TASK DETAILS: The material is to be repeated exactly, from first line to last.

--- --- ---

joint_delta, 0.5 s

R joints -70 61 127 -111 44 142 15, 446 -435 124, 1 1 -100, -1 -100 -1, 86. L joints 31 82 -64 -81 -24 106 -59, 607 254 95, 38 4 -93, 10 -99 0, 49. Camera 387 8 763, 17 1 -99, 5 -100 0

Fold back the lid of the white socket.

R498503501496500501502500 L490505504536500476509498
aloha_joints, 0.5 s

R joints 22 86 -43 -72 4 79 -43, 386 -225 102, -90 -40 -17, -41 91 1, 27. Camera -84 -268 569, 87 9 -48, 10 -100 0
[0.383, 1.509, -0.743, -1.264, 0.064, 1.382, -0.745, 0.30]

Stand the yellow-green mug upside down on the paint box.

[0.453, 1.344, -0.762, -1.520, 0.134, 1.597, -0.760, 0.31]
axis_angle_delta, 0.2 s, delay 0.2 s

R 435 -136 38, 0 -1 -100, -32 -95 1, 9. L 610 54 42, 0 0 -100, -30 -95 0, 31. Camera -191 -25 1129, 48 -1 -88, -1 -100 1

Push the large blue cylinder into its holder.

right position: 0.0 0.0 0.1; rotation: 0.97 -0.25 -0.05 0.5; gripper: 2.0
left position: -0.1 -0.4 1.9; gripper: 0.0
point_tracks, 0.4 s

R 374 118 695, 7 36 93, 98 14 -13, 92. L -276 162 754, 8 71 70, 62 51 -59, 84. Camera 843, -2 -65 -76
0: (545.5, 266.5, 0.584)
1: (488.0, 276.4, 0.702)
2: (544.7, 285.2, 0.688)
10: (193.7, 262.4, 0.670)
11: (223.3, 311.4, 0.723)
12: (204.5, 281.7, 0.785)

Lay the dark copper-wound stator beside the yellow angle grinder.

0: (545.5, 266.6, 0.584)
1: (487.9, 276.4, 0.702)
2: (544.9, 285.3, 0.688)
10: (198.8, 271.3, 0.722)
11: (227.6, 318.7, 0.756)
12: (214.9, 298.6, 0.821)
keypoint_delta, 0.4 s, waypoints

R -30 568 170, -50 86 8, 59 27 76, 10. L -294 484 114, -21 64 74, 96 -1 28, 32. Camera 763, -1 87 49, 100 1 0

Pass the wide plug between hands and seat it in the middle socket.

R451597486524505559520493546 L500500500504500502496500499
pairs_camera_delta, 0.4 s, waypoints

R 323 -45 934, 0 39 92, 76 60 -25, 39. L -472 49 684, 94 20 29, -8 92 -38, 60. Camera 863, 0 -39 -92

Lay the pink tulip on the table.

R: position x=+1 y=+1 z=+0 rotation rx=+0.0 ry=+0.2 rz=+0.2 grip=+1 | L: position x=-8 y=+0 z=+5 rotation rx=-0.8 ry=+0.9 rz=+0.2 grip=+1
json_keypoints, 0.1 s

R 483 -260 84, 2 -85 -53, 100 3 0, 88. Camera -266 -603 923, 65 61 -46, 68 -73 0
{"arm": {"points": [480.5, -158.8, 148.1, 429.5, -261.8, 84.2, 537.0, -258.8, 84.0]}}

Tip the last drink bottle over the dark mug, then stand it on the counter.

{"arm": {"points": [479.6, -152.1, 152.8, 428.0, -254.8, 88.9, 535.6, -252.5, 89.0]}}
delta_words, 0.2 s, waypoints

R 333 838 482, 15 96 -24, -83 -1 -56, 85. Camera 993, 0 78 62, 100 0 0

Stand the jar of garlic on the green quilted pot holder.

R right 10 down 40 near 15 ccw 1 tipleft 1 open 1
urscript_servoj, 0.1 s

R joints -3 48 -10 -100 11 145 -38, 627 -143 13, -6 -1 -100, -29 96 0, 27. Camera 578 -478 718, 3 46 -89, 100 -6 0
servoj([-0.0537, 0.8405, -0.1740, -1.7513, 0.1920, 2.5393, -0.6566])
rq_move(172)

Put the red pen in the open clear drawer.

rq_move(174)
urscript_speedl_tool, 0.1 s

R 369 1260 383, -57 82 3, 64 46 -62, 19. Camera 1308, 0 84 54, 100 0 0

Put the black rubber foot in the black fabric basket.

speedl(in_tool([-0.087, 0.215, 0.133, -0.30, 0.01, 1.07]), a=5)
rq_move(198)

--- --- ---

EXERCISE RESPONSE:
joint_delta, 0.5 s

R joints -70 61 127 -111 44 142 15, 446 -435 124, 1 1 -100, -1 -100 -1, 86. L joints 31 82 -64 -81 -24 106 -59, 607 254 95, 38 4 -93, 10 -99 0, 49. Camera 387 8 763, 17 1 -99, 5 -100 0

Fold back the lid of the white socket.

R498503501496500501502500 L490505504536500476509498
aloha_joints, 0.5 s

R joints 22 86 -43 -72 4 79 -43, 386 -225 102, -90 -40 -17, -41 91 1, 27. Camera -84 -268 569, 87 9 -48, 10 -100 0
[0.383, 1.509, -0.743, -1.264, 0.064, 1.382, -0.745, 0.30]

Stand the yellow-green mug upside down on the paint box.

[0.453, 1.344, -0.762, -1.520, 0.134, 1.597, -0.760, 0.31]
axis_angle_delta, 0.2 s, delay 0.2 s

R 435 -136 38, 0 -1 -100, -32 -95 1, 9. L 610 54 42, 0 0 -100, -30 -95 0, 31. Camera -191 -25 1129, 48 -1 -88, -1 -100 1

Push the large blue cylinder into its holder.

right position: 0.0 0.0 0.1; rotation: 0.97 -0.25 -0.05 0.5; gripper: 2.0
left position: -0.1 -0.4 1.9; gripper: 0.0
point_tracks, 0.4 s

R 374 118 695, 7 36 93, 98 14 -13, 92. L -276 162 754, 8 71 70, 62 51 -59, 84. Camera 843, -2 -65 -76
0: (545.5, 266.5, 0.584)
1: (488.0, 276.4, 0.702)
2: (544.7, 285.2, 0.688)
10: (193.7, 262.4, 0.670)
11: (223.3, 311.4, 0.723)
12: (204.5, 281.7, 0.785)

Lay the dark copper-wound stator beside the yellow angle grinder.

0: (545.5, 266.6, 0.584)
1: (487.9, 276.4, 0.702)
2: (544.9, 285.3, 0.688)
10: (198.8, 271.3, 0.722)
11: (227.6, 318.7, 0.756)
12: (214.9, 298.6, 0.821)
keypoint_delta, 0.4 s, waypoints

R -30 568 170, -50 86 8, 59 27 76, 10. L -294 484 114, -21 64 74, 96 -1 28, 32. Camera 763, -1 87 49, 100 1 0

Pass the wide plug between hands and seat it in the middle socket.

R451597486524505559520493546 L500500500504500502496500499
pairs_camera_delta, 0.4 s, waypoints

R 323 -45 934, 0 39 92, 76 60 -25, 39. L -472 49 684, 94 20 29, -8 92 -38, 60. Camera 863, 0 -39 -92

Lay the pink tulip on the table.

R: position x=+1 y=+1 z=+0 rotation rx=+0.0 ry=+0.2 rz=+0.2 grip=+1 | L: position x=-8 y=+0 z=+5 rotation rx=-0.8 ry=+0.9 rz=+0.2 grip=+1
json_keypoints, 0.1 s

R 483 -260 84, 2 -85 -53, 100 3 0, 88. Camera -266 -603 923, 65 61 -46, 68 -73 0
{"arm": {"points": [480.5, -158.8, 148.1, 429.5, -261.8, 84.2, 537.0, -258.8, 84.0]}}

Tip the last drink bottle over the dark mug, then stand it on the counter.

{"arm": {"points": [479.6, -152.1, 152.8, 428.0, -254.8, 88.9, 535.6, -252.5, 89.0]}}
delta_words, 0.2 s, waypoints

R 333 838 482, 15 96 -24, -83 -1 -56, 85. Camera 993, 0 78 62, 100 0 0

Stand the jar of garlic on the green quilted pot holder.

R right 10 down 40 near 15 ccw 1 tipleft 1 open 1
urscript_servoj, 0.1 s

R joints -3 48 -10 -100 11 145 -38, 627 -143 13, -6 -1 -100, -29 96 0, 27. Camera 578 -478 718, 3 46 -89, 100 -6 0
servoj([-0.0537, 0.8405, -0.1740, -1.7513, 0.1920, 2.5393, -0.6566])
rq_move(172)

Put the red pen in the open clear drawer.

rq_move(174)
urscript_speedl_tool, 0.1 s

R 369 1260 383, -57 82 3, 64 46 -62, 19. Camera 1308, 0 84 54, 100 0 0

Put the black rubber foot in the black fabric basket.

speedl(in_tool([-0.087, 0.215, 0.133, -0.30, 0.01, 1.07]), a=5)
rq_move(198)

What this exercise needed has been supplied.